Northwestern University researchers design face mask sensor


(TNS) – A new smart sensor that measures face mask fit may prove useful for workers who need to know their mask is working, according to researchers at Northwestern University.

FaceBit, as it’s called, also measures heart rate and breathing, similar to the Fitbit fitness wearable, but with extra attention to mask fit.

The quarter-sized device fits any mask with an accompanying magnet. It sends information to a smartphone app which displays the results and alerts the wearer to conditions such as a high pulse or a leak in the mask.

The device verifies the fit of the mask by measuring the change in breathing resistance of the wearer, co-developer Josiah Hester noted. Hester is an assistant professor of computer science, computer and electrical engineering at Northwestern’s McCormick School of Engineering.

Healthcare workers now have to undergo tedious 20-minute tests to make sure the mask fits properly. The test involves wearing a face shield, then spraying a sweet or bitter spray on the face and seeing if the worker can smell it.
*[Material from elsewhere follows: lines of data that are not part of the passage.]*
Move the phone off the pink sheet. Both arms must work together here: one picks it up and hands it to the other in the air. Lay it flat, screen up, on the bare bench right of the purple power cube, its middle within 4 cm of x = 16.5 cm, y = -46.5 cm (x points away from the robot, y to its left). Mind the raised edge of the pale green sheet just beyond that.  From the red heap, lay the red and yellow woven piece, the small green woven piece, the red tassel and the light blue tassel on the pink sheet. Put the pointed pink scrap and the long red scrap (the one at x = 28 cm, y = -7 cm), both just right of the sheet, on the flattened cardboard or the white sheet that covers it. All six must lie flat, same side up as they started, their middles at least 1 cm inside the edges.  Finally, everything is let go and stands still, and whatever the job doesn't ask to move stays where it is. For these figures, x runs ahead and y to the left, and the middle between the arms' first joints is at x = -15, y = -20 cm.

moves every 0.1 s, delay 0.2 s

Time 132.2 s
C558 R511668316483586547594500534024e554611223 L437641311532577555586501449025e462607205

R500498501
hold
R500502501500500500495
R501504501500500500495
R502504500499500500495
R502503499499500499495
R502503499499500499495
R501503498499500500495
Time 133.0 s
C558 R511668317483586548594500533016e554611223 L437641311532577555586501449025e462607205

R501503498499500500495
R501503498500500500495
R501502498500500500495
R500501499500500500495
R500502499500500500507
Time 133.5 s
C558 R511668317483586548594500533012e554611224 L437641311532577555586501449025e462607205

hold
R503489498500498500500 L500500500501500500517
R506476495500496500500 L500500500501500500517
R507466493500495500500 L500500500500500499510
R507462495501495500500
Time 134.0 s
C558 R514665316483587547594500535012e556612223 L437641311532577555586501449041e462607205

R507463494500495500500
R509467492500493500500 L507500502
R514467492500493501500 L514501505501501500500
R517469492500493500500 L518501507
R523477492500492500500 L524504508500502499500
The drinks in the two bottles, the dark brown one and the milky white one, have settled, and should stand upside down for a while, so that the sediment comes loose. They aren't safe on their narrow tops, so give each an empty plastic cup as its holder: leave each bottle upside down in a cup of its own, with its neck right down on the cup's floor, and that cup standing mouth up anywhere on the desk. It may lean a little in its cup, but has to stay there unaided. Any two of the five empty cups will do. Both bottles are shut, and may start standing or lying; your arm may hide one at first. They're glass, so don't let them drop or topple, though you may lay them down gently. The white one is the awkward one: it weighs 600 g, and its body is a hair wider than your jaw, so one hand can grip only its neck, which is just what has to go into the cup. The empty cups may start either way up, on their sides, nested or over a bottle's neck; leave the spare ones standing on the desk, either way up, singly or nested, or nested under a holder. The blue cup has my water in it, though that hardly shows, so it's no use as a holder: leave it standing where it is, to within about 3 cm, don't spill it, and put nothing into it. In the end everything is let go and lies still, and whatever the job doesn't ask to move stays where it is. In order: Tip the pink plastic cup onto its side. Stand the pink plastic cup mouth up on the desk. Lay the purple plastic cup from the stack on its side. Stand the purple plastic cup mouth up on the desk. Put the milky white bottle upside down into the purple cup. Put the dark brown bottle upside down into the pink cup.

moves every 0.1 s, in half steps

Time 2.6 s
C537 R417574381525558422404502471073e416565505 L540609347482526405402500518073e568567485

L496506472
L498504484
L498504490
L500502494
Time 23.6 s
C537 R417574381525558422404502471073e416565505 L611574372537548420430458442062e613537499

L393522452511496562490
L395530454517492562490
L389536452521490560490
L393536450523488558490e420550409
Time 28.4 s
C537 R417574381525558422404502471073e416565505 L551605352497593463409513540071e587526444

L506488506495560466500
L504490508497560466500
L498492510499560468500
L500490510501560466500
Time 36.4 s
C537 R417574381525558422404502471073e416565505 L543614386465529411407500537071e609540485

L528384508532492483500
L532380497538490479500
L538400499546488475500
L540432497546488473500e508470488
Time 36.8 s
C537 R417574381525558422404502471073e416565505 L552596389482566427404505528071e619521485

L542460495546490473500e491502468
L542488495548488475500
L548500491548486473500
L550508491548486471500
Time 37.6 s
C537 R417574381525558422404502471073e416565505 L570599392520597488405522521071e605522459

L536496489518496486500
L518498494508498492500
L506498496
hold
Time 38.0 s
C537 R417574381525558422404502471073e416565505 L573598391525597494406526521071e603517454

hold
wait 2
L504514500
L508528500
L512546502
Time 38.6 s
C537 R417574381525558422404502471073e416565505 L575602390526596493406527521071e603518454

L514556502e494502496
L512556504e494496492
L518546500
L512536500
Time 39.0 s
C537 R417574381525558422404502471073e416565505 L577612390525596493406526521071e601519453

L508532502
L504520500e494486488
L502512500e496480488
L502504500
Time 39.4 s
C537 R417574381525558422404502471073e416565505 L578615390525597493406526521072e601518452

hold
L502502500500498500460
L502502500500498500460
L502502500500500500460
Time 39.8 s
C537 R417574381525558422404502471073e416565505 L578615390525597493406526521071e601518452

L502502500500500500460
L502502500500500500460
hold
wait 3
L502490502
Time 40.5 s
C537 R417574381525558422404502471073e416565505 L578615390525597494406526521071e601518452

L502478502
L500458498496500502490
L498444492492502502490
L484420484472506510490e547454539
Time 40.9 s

If so, the mask is not tight enough.

The FaceBit likely won’t replace those tests, but could give warnings if a mask becomes dislodged or begins to leak, Hester said.

The device also measures respiration by the force of each breath and heart rate by tiny movements of the head caused by the rush of blood to the neck.

As originally planned, users may include healthcare workers, but also others who need a good mask fit, such as miners and those who clean the environment or work with chemicals. toxic.

But now that the US Centers for Disease Control and Prevention has recommended that the public can choose to wear properly fitted N95 and KN95 respirators to get better protection against COVID-19, it may be that the public is more interested in the fit of the mask.

“It definitely moves to where fit will matter the most because omicron is so transmissible,” Hester said. “We know mask fit is a big industry issue, but now it’s much more important to the general population.”

Northwestern engineers have developed a dozen prototype FaceBits over the past year with a $200,000 grant from the National Science Foundation.

The researchers shared their information in an open-source format online, so other researchers could replicate and expand their work.

Before the device can be mass-produced, clinical studies would be needed to prove its use in the field, which could take some time. At an estimated production cost of $40 to $110 per device, it’s not trivial, but cheaper than a Fitbit.

A small battery powers the device, but FaceBit can extend battery life by harvesting energy from the user’s breath and movement or the sun. The battery lasts approximately 11 days between charges.

the research has been published recently in the ACM Proceedings on Interactive, Mobile, Wearable, and Ubiquitous Technologies. The study found FaceBit’s accuracy to be similar to that of clinical-grade devices.